Honey, I’m Selling the Bronze Bullet

I drive a full size van. No, I won’t help you move.

It’s long as an Amtrak and colored metallic bronze with dark-tinted windows. We call it the Bronze Bullet. When folks see me opening its door, their faces often betray a quizzical look, now well-known to me, whereby they assume I’ve got a huge family and want to ask if I’m Mormon, or Catholic, or if my parents never told me that kids don’t actually come from a stork. The reason I’ve got this rolling mass of American-made sexiness will have to wait for another time. But for now, it’s just how I roll.

When the kids were smaller I had them convinced the Bronze Bullet was like James Bond’s Aston Martin. It had machine guns and radar and could turbo boost over things like Night Rider. We would have yuppie friends visit with cars made in countries I can’t pronounce, costing more than my entire house, filled with real techno gadgets like a GPS system that didn’t consist of me yelling at my wife while she frantically flipped through a case of maps. Our kids would share the secrets of the Bullet with their kids and, without fail, everyone wanted to ride with us. Inevitably our friends would be packing up their silver SUVs and their kids would plead with them to please sell their pile of scrap and buy a huge van. It never went over well. I’d smile every time.

I often lend the Bullet to these yuppie friends now when they need a vehicle that can fit more than a banana in the back seat.

“You need to borrow my van for what?”

“I’ve got to go to Lowes and get a box of nails.”

“You can’t fit a box of nails in the back of your car?”

An annoyed huff. “It’s not made to haul stuff, just people. Plus, it might scratch the leather.”

“And you paid how much for something that can’t manage a trip to the hardware store?”

“Whatever. Never mind.”

The rule is they have to bring it back in the same or better condition, and they need to leave me something to drive. It seems my kids never know what we’ll be in one day to the next. My most recent hooptie was a new BMW 3somethingoranother. I have to confess, I almost sold the van.

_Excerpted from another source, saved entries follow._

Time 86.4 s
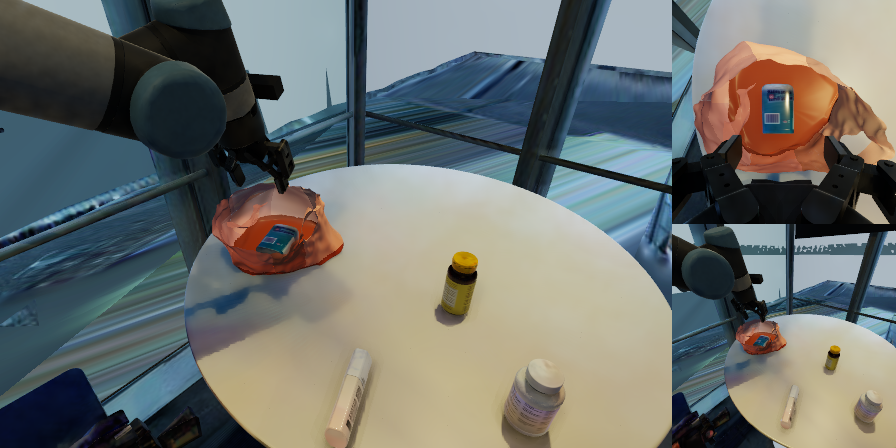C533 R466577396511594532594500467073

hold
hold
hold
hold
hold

The first thing I noticed is that the BMW actually drove where you pointed it. I’ve always suspected that the steering wheel of the van is attached by rubber bands. You turn the wheel and it might turn. But you never know how much. Or how fast. Or, my personal favorite, it turns by itself when the wind blows. Which is why all Indy 500 winners for the past millennia still practice on full size vans. All us full-size-van dads have known this fact for years. It’s like running with weights on your ankles. A good van hones your reflexes.

The BMW also reacts completely different than the van when you press the accelerator. Mainly, it goes. And not just a little. I runs like an Irishman from an AA meeting. Like a politician from a direct question. It moves at velocity, like it actually wants to get somewhere. I later realized I was just pressing the accelerator too hard. I was used to stomping the van’s gas pedal, which must be done till your calf cramps, just to get it through the light before it turns red again. The brakes are even worse – that can be a two-footed operation. Which is why the first time I stopped the BMW we jerked so hard the airbags blew.

But for all the BMW’s handling and good looks, I still think the Bronze Bullet’s got the upper hand. I mean, the BMW is impractical in so many ways. It doesn’t even have a key. Instead, you plug the keyless entry into the dash and press a Start button. Who thought of that? Have they ever lost a key? I can take $5 and a spare key to any hardware store and in five minutes’ walk out ready to roll.  Lose one of the BMW keyless things and you’ve gotta go to the dealer (and they ain’t as prolific as Starbucks), lay down five Ben Franklins, and in five days they’ll ship you a new one, if they deem you worthy of patronage.

Plus, my wife thinks the van is sexy. “Most of those guys are trying to make up for things in other areas,” she said with a raised eyebrow. “You’ve got nothing to worry about.”

So, to my kids’ delight, the Bronze Bullet is safe for now. We’ll keep joyfully cruising along, wresting with the wheel to stay between the lines on the road, peering down on passing BMWs while their drivers fiddle with techno gadgets and get speeding tickets. We all know they’re secretly jealous. And yes, I meant it, I will not help you move.